13064557_1189359104410080_3148805146143209369_o

The climate of the whole planet is changing. Temperatures in 2015 were 20% higher than the 20th century average, and July of this year was the world’s hottest month since records began. The results of global warming aren’t only expansion of deserts, melting glaciers and rising sea levels. Its increasingly destructive impacts – extreme weather, droughts, floods, crop failures and other humanitarian disasters, including wars – can now be felt by each and every one of us. Scientific consensus is that our planet is rapidly warming and human activity – particularly burning fossil fuels and clearing forests – are its primary causes. To even stand a chance to avoid catastrophic temperature rise of over 2 degrees Celsius, the target of last year’s Paris Climate Agreement, scientists argue that we must keep over 80% of known fossil fuel reserves in the ground. The fossil fuel industries, however, have other ideas.

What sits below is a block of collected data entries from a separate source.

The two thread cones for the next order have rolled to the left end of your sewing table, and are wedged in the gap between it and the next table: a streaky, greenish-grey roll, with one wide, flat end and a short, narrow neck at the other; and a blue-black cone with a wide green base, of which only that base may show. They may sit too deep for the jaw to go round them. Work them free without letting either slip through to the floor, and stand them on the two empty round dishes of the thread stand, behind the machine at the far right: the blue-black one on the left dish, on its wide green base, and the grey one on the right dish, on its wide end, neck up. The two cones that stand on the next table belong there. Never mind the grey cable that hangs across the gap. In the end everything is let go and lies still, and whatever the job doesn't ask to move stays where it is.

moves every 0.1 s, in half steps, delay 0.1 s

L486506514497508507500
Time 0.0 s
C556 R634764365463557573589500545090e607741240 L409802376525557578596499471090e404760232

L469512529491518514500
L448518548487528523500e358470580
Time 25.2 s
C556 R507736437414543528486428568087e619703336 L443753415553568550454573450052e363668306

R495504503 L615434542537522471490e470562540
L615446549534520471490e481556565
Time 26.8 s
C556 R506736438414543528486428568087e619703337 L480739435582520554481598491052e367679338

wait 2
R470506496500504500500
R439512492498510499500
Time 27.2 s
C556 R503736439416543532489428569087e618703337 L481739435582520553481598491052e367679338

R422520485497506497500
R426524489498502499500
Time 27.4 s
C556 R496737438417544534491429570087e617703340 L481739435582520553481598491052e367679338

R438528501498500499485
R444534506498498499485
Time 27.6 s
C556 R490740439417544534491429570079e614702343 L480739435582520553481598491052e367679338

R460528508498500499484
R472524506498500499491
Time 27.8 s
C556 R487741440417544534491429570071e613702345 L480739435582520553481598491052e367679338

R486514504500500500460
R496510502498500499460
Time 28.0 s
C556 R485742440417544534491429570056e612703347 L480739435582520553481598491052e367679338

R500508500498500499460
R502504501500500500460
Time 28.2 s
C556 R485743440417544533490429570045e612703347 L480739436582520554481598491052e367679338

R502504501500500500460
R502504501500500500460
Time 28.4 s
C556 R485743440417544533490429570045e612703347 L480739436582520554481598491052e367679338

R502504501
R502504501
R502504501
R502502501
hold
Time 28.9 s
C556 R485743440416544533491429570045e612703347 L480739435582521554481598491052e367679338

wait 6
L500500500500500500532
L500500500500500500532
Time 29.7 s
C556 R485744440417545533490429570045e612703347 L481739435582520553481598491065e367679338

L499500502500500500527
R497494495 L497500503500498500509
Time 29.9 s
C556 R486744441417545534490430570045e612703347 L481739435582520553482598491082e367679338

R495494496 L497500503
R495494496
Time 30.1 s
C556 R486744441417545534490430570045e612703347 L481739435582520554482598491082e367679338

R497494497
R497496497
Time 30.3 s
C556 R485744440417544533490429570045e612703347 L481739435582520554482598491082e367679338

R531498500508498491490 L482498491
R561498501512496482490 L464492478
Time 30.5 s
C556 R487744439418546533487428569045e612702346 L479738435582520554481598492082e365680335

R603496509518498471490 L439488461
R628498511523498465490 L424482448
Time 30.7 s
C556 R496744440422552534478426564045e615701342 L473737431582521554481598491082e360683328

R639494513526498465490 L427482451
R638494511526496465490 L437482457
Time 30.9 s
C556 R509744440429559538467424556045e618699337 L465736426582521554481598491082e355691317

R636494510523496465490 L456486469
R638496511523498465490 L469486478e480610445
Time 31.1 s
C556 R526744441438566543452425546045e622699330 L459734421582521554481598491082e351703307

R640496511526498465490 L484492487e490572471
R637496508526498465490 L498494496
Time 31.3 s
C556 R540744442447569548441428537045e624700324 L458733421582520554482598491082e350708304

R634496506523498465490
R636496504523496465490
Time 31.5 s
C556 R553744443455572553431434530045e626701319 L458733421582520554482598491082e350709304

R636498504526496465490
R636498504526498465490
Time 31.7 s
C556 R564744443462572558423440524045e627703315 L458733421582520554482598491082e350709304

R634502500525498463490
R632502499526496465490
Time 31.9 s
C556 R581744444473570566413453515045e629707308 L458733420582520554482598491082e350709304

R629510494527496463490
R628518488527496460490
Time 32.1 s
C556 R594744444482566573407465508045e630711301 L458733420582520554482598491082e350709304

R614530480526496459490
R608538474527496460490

This is why more and more people are taking the matter into their own hands and confronting the industry directly. The movement for climate justice is spreading worldwide and uses a diverse range of peaceful tactics to demand the end of fossil fuel dependence. During May 2016, people on six continents gathered for “Break Free from Fossil Fuels”, the greatest environmental civil disobedience action so far. Thousands of people tried to stop extraction in coal mines or block their transport infrastructure.

It’s happening everywhere, and Czech Republic won’t be an exception.

Twenty-five years ago, on the 30th of October 1991, the first democratically elected government of Czech Republic dealt with a terrible relic of the Communist party regime and set territorial boundaries for the extraction of brown coal in the northern Czech Republic. This magnificent act determined clear limits where coal mining could not exceed and entered into a social contract with inhabitants of the affected regions, who until then were under constant fear of eviction from their homes as mines had been extended. Many villages have disappeared into coal mines throughout Czech Republic before.

Those boundaries served their purpose for a quarter of a century. Thanks to the courage and resolution of inhabitants of Horní Jiřetín and Litvínov, and the support from people throughout the whole Czech Republic, they resisted all efforts to break the territorial boundaries of mining, with the unfortunate exception of the Bílina mine.

Ongoing mining has never just been an issue endangering health and homes of locals. It is a problem worldwide, one of the main contributing causes of climate change and all the devastation that comes with it. It is for this reason that we, on the anniversary of when the boundary limitations were set, are going a step further:

The boundaries of mining itself are not enough.

Mining and burning of fossil fuels cannot continue all the way to 2055. The Czech Republic still continues to operate obsolete coal power plants. Every day, these dinosaurs contaminate our environment and lungs with heavy metals, particulate matter and greenhouse gasses. That said, we still export over 20% of energy produced.

Instead of the nonsensical appeasement of coal barons we see today, we should instead be pushing the red line on the map back again and end extraction as soon as possible.

Today, a clean, low-impact and realistic alternative is readily available. According to a recent study, Czech Republic can produce the vast majority of electricity it requires from renewable sources, therefore reducing emissions of greenhouse gases close to zero by the end of the first half of this century. We can close power plants in Počerady and Chvaletice right now. In fact, we should take it as an easy and realistic first step.

What matters is that we can make this first step, and nothing can excuse the inaction on the matter so far.

We therefore demand:

The end of the age of coal. We demand immediate protection of endangered villages and closure of Chvaletice and Počerady power plants as the fastest achievable steps toward complete cessation of mining and burning coal in our country.

A transition to renewable sources. We ask Czech Republic to sign up to the plan to switch to clean sources of energy, as seen with the German Energiewende, ending the dependence on dirty energy.

Justice for regions and residents affected by mining. It’s unacceptable to let most of the profits be taken away from damaged areas where the wealth was sourced, instead lining the pockets of coal barons or being swallowed by the state. We demand the government increase taxation for extraction of fossil fuels until the mines are closed forever and use the funds to develop and reimburse the region of Ústí, as well as ensure suitable jobs be given to those made redundant by mine closures.

The time has come to draw another red line and create new boundaries. Now we are the boundaries. Along with tens of thousands people on this planet, we are pushed by the seriousness of climate crisis to move from words to action.

Inspired by other brave acts of civil disobedience during the Break Free mobilisation last year, we have decided to act and to stand up to the coal industry. The age of coal is almost over. Let’s end it together.